Le fait nouveau dans cette rencontre de spécialistes des maladies mentales est l’association de médecins généralistes dans le dépistage précoce des maladies psychiatriques grâce à leur passibilité d’écoute et leur proximité. D’ailleurs, ce vendredi 14 juin, une journée de formation pédagogique a été organisée dans cet esprit au profit des médecins généralistes venus de plusieurs régions du pays. Pivot dans l’intégration des malades, le médecin contribue selon l’OMS, à réduire de 80% les frais dans le cas où le malade reste chez lui pour les soins. En effet, son apport permettra aux familles plongées dans le désarroi de réagir positivement en s’adressant à la science plutôt qu’au «raqi» et autres charlatans prompts à profiter de leur malheur pour exorciser un «djin» imaginaire. C’est le cas de ce père de famille en vacances en Tunisie qui se retrouve brusquement devant son fils tombé malade sans aucun signe avant-coureur. Il dit regretter s’être adressé à un imam.
Ce fut pour lui un choc que d’apprendre la maladie de son fils. En deuxième année universitaire, le jeune adulte a dû interrompre ses études pour se consacrer aux soins. «Le cerveau est un organe qui peut connaître des dysfonctionnements et qu’il convient donc de traiter au même titre que les autres organes», dit le professeur Kacha. Mais qu’en est-il devant cette famille de 7 enfants, tous handicapés mentaux dont un schizophrénique ? Le soutien de l’Etat est tout juste de 4 000 DA – une misère que supporteront les établissements psychiatriques avec un coût de 7 000 DA par personne et par jour.

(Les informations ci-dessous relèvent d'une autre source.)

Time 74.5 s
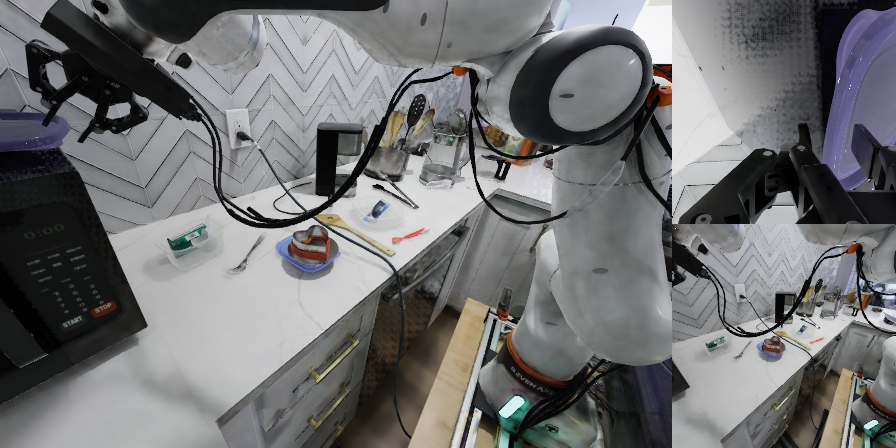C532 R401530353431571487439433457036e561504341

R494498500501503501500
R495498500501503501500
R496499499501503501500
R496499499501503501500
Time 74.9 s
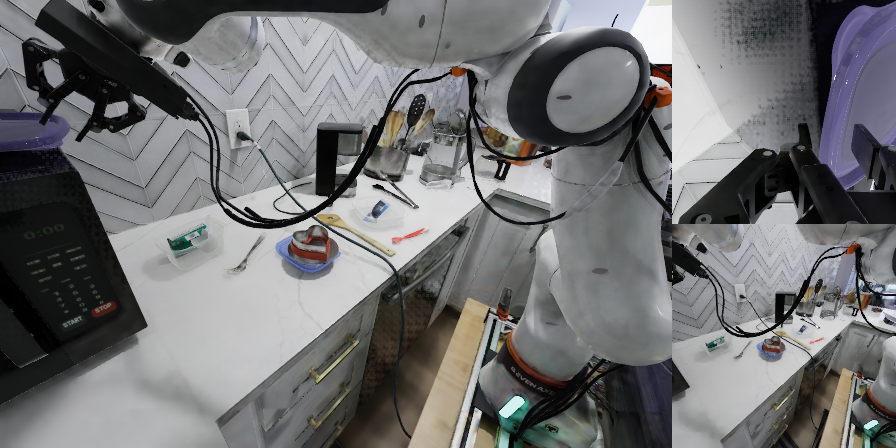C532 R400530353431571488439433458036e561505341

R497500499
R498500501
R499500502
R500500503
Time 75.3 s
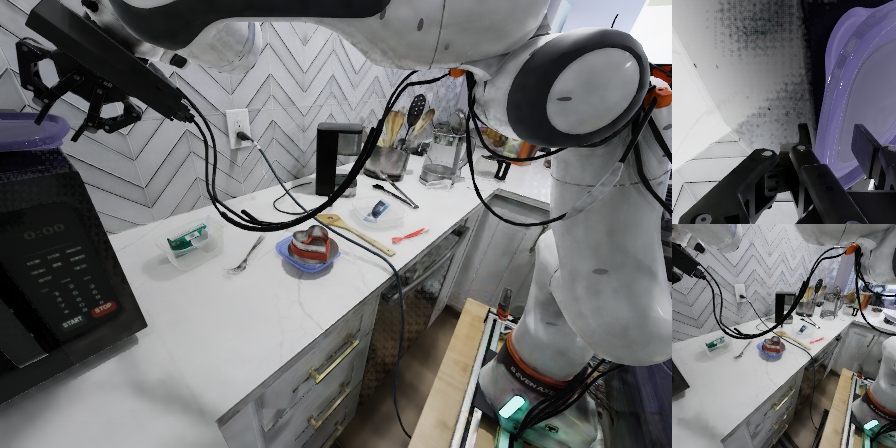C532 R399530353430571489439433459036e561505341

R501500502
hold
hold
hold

Par ailleurs, cette maladie du cerveau, dit le professeur Kacha, de l’hôpital de Cheraga (Alger) touche indistinctement les deux sexes et sa manifestation apparaît dès l’adolescence et à l’âge adulte (15-25 ans) et va s’aggravant inexorablement avec l’avancée de l’âge. Ce traitement de proximité trouve aussi son prolongement dans les structures psychiatriques de proximité à l’image de celle de Bouchaoui qui reçoit les malades une fois «stabilisés» dans la mesure où ils peuvent s’y rendre par eux-mêmes. L’on affirme ainsi qu’il y a des cas de guérison allant jusqu’à 95% ! Mais il se trouve aussi, qu’en plus du suivi médical et les médicaments, l’apport du traitement psychothérapeutique est d’une grande importance. S’il est fait peu de cas schizophrèniques en milieu rural et plus dans les villes, il reste que l’encadrement par un faisceau d’associations peut rendre d’énormes services à toutes les familles impactées par une maladie qu’elles jugent «honteuse», préférant cacher cette tare dans l’isolement et la solitude.